Sally Anne hit the jackpot in a second hand bookstore,
A ‘how to’ guide to palm reading and other pseudoscience.
She thanked her lucky stars, thanked the alignment of the planets,
And she emptied out her pockets for that book, she had to have it.
Sally Anne was something of wannabe gypsy,
She had the rags, the rings, long brown ringlets of hair,
She had a face too near to pretty to be easily passed by,
She was something of looker in certain kind of light.
Hey Sally Anne.
She loved her man.
Oh Like only
Sally Anne can.
One thing she never thanked the stars for, something she never really asked for,
Was the lumbering lump of a man she had be lumped with out of chance.
In his sleep he’d drool and dribble, and when it mingled with his stubble,
She’d try her best to take her gaze from his wet sandpaper flesh.
He was no better once he’d woken, he kept his hayday tucked away,
Somewhere beneath all the years of TV repeats, gristle and beers.

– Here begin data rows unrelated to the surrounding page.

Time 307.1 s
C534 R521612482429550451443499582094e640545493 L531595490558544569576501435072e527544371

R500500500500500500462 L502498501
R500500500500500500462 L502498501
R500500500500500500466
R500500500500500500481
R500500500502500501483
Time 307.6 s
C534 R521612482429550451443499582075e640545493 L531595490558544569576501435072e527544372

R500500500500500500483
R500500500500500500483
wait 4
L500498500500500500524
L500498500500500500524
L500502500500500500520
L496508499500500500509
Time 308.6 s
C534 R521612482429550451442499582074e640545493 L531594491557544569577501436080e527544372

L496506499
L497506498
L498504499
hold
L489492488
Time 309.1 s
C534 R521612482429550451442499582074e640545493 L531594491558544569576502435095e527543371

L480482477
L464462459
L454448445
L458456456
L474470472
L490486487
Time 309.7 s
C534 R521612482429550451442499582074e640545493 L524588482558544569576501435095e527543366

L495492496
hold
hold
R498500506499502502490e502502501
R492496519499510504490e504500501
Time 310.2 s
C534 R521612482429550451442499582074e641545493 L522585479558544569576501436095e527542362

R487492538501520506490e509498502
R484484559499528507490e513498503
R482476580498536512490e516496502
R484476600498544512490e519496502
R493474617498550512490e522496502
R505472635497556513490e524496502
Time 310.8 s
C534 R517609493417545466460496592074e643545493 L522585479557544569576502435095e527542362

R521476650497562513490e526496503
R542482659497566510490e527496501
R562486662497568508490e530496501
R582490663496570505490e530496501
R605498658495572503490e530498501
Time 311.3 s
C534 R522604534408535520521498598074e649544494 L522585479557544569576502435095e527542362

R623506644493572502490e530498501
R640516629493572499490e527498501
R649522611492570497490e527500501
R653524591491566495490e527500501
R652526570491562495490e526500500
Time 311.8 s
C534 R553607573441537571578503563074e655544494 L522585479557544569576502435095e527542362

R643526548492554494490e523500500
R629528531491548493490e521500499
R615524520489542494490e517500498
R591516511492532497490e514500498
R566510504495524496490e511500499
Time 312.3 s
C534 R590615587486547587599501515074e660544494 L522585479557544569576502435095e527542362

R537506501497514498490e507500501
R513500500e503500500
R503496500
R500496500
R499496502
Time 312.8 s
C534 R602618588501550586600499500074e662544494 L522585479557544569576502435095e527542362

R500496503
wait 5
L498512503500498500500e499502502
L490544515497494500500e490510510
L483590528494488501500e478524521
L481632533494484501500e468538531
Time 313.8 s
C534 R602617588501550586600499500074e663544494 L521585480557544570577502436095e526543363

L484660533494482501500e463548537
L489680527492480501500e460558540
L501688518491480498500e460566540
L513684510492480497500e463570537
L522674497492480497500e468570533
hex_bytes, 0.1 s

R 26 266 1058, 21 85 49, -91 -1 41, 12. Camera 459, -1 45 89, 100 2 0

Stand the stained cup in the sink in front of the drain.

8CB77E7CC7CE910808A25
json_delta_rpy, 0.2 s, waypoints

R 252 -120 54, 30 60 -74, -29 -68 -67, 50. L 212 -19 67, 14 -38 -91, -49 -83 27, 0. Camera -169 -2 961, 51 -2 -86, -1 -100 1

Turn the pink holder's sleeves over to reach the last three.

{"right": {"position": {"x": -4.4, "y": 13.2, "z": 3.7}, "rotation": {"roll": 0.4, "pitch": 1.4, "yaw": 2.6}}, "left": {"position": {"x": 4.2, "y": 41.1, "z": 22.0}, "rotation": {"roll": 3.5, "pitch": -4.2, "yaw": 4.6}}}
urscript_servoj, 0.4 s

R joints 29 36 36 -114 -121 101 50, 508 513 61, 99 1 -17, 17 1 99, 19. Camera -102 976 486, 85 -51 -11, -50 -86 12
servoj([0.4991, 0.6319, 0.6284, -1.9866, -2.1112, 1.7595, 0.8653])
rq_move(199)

Sally Anna was thinking of him as she rode the bus back home
And how he’d frown upon her purchase, “and oh well,” she thought,
“What does he know?”
Hey Sally Anne.
She loved her man.
Oh Like only
Sally Anne can.
She was so engrossed in her new book she nearly missed her stop,
Her nose was so deep in it she was sniffing up the words,
Breathing in the teachings and meaning of the world
According to the author she was beginning to adore.
And when she stepped out of the bus, squeezing between its sliding doors,
She couldn’t bare to tear here eyes from her new bible as she walked.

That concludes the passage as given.